[PATCH v3] drivers/perf: Add support for ARMv8.3-SPE

Will Deacon will at kernel.org
Mon Nov 30 05:06:28 EST 2020


On Fri, Nov 27, 2020 at 02:03:22PM +0800, Wei Li wrote:
> Armv8.3 extends the SPE by adding:
> - Alignment field in the Events packet, and filtering on this event
>   using PMSEVFR_EL1.
> - Support for the Scalable Vector Extension (SVE).
> 
> The main additions for SVE are:
> - Recording the vector length for SVE operations in the Operation Type
>   packet. It is not possible to filter on vector length.

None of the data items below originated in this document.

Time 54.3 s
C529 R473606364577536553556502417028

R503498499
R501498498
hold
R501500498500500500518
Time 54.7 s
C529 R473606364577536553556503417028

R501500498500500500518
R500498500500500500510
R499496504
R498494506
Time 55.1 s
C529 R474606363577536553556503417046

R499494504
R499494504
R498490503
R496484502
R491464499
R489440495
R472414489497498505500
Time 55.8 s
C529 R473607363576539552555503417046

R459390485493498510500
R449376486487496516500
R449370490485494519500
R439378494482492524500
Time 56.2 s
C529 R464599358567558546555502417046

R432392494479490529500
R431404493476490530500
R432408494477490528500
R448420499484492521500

> - Incomplete predicate and empty predicate fields in the Events packet,
>   and filtering on these events using PMSEVFR_EL1.
> 
> Update the check of pmsevfr for empty/partial predicated SVE and
> alignment event in SPE driver. For adaption by the version of SPE,
> expose 'pmsver' as cap attribute to userspace.
> 
> Signed-off-by: Wei Li <liwei391 at huawei.com>
> ---
> v2 -> v3:
>  - Make the definition of 'pmsevfr_res0' progressive and easy to check.
>    (Suggested by Will.)
> ---
> v1 -> v2:
>  - Rename 'pmuver' to 'pmsver', change it's type to 'u16' from 'int'.

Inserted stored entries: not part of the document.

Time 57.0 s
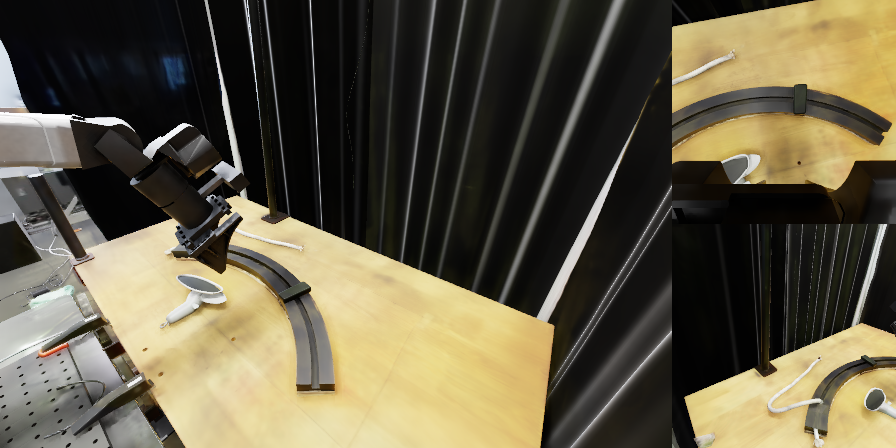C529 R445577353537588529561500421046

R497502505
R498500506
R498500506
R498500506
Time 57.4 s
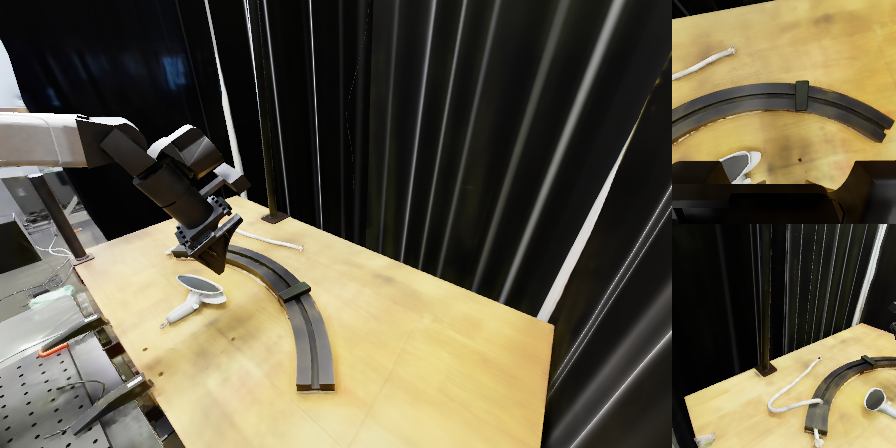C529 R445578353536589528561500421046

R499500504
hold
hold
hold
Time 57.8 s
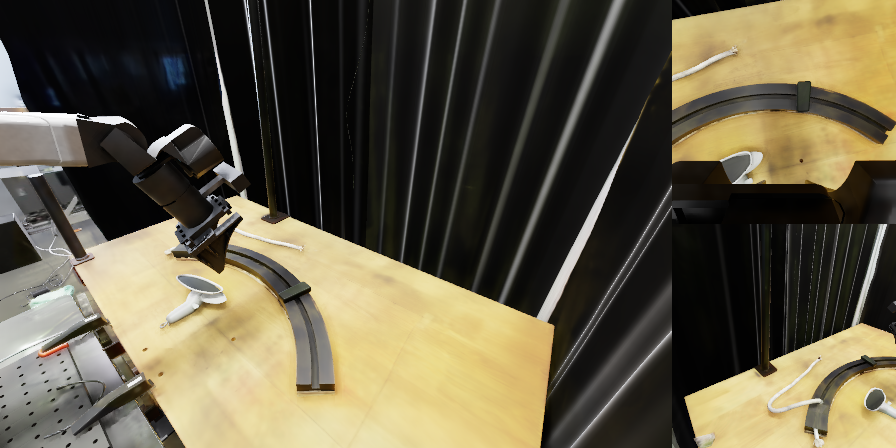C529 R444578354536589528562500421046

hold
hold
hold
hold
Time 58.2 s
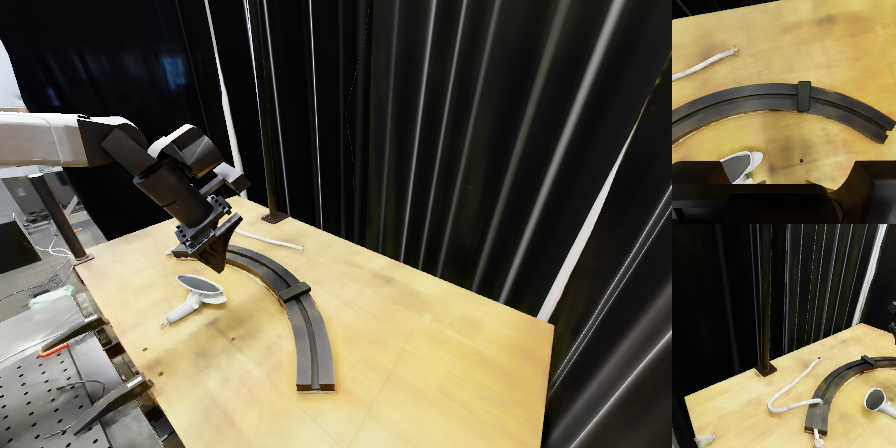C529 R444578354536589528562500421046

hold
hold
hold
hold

>    (Suggested by Will and Leo.)
>  - Expose 'pmsver' as cap attribute through sysfs, instead of printing.
>    (Suggested by Will.)
> ---
>  arch/arm64/include/asm/sysreg.h |  9 ++++++++-
>  drivers/perf/arm_spe_pmu.c      | 21 +++++++++++++++++++--
>  2 files changed, 27 insertions(+), 3 deletions(-)
> 
> diff --git a/arch/arm64/include/asm/sysreg.h b/arch/arm64/include/asm/sysreg.h
> index d52c1b3ce589..57e5aee6f7e6 100644
> --- a/arch/arm64/include/asm/sysreg.h
> +++ b/arch/arm64/include/asm/sysreg.h
> @@ -287,7 +287,11 @@
>  #define SYS_PMSFCR_EL1_ST_SHIFT		18
>  
>  #define SYS_PMSEVFR_EL1			sys_reg(3, 0, 9, 9, 5)

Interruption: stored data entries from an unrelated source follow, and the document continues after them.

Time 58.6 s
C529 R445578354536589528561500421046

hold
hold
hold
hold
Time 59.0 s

> -#define SYS_PMSEVFR_EL1_RES0		0x0000ffff00ff0f55UL
> +#define SYS_PMSEVFR_EL1_RES0_8_2	\
> +	(GENMASK_ULL(47, 32) | GENMASK_ULL(23, 16) | GENMASK_ULL(11, 8) |\
> +	 BIT_ULL(6) | BIT_ULL(4) | BIT_ULL(2) | BIT_ULL(0))
> +#define SYS_PMSEVFR_EL1_RES0_8_3	\
> +	(SYS_PMSEVFR_EL1_RES0_8_2 & ~(BIT_ULL(18) | BIT_ULL(17) | BIT_ULL(11)))
>  
>  #define SYS_PMSLATFR_EL1		sys_reg(3, 0, 9, 9, 6)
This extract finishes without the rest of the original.